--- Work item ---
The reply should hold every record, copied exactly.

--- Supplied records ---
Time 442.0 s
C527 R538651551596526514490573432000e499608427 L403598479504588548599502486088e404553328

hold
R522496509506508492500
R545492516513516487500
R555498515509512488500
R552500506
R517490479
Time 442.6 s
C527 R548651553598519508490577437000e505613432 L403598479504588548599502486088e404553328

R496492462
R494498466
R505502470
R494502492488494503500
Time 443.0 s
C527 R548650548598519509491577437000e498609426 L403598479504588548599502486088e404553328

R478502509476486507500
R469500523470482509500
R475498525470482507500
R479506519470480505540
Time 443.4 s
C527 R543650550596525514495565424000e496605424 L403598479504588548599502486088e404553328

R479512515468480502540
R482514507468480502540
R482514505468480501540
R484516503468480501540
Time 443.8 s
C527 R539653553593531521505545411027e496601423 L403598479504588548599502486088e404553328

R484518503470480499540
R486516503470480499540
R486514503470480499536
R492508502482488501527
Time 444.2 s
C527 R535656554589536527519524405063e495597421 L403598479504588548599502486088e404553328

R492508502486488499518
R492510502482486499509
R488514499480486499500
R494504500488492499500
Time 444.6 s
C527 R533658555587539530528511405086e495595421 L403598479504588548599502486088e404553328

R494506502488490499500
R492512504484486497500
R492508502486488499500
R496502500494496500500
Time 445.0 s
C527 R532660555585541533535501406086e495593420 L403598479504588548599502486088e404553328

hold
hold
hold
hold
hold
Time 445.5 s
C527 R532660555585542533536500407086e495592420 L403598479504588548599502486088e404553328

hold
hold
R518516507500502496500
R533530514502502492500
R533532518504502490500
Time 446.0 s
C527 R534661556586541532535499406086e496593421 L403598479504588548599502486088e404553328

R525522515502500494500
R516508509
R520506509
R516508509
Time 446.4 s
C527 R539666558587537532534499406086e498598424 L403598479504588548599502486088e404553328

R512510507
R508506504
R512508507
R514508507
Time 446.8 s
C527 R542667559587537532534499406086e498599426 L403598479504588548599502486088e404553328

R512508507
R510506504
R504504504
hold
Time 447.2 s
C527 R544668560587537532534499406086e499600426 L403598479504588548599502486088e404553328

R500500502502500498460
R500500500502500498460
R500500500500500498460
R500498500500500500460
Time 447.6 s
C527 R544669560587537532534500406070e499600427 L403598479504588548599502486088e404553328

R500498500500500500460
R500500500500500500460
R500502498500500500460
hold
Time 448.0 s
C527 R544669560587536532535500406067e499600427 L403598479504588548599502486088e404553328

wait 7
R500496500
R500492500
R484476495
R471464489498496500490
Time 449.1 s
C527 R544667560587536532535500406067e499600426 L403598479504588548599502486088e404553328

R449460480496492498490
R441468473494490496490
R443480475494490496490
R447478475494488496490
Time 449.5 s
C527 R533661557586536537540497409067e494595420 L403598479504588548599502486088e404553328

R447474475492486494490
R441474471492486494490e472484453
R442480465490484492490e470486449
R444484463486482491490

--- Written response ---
Time 442.0 s
C527 R538651551596526514490573432000e499608427 L403598479504588548599502486088e404553328

hold
R522496509506508492500
R545492516513516487500
R555498515509512488500
R552500506
R517490479
Time 442.6 s
C527 R548651553598519508490577437000e505613432 L403598479504588548599502486088e404553328

R496492462
R494498466
R505502470
R494502492488494503500
Time 443.0 s
C527 R548650548598519509491577437000e498609426 L403598479504588548599502486088e404553328

R478502509476486507500
R469500523470482509500
R475498525470482507500
R479506519470480505540
Time 443.4 s
C527 R543650550596525514495565424000e496605424 L403598479504588548599502486088e404553328

R479512515468480502540
R482514507468480502540
R482514505468480501540
R484516503468480501540
Time 443.8 s
C527 R539653553593531521505545411027e496601423 L403598479504588548599502486088e404553328

R484518503470480499540
R486516503470480499540
R486514503470480499536
R492508502482488501527
Time 444.2 s
C527 R535656554589536527519524405063e495597421 L403598479504588548599502486088e404553328

R492508502486488499518
R492510502482486499509
R488514499480486499500
R494504500488492499500
Time 444.6 s
C527 R533658555587539530528511405086e495595421 L403598479504588548599502486088e404553328

R494506502488490499500
R492512504484486497500
R492508502486488499500
R496502500494496500500
Time 445.0 s
C527 R532660555585541533535501406086e495593420 L403598479504588548599502486088e404553328

hold
hold
hold
hold
hold
Time 445.5 s
C527 R532660555585542533536500407086e495592420 L403598479504588548599502486088e404553328

hold
hold
R518516507500502496500
R533530514502502492500
R533532518504502490500
Time 446.0 s
C527 R534661556586541532535499406086e496593421 L403598479504588548599502486088e404553328

R525522515502500494500
R516508509
R520506509
R516508509
Time 446.4 s
C527 R539666558587537532534499406086e498598424 L403598479504588548599502486088e404553328

R512510507
R508506504
R512508507
R514508507
Time 446.8 s
C527 R542667559587537532534499406086e498599426 L403598479504588548599502486088e404553328

R512508507
R510506504
R504504504
hold
Time 447.2 s
C527 R544668560587537532534499406086e499600426 L403598479504588548599502486088e404553328

R500500502502500498460
R500500500502500498460
R500500500500500498460
R500498500500500500460
Time 447.6 s
C527 R544669560587537532534500406070e499600427 L403598479504588548599502486088e404553328

R500498500500500500460
R500500500500500500460
R500502498500500500460
hold
Time 448.0 s
C527 R544669560587536532535500406067e499600427 L403598479504588548599502486088e404553328

wait 7
R500496500
R500492500
R484476495
R471464489498496500490
Time 449.1 s
C527 R544667560587536532535500406067e499600426 L403598479504588548599502486088e404553328

R449460480496492498490
R441468473494490496490
R443480475494490496490
R447478475494488496490
Time 449.5 s
C527 R533661557586536537540497409067e494595420 L403598479504588548599502486088e404553328

R447474475492486494490
R441474471492486494490e472484453
R442480465490484492490e470486449
R444484463486482491490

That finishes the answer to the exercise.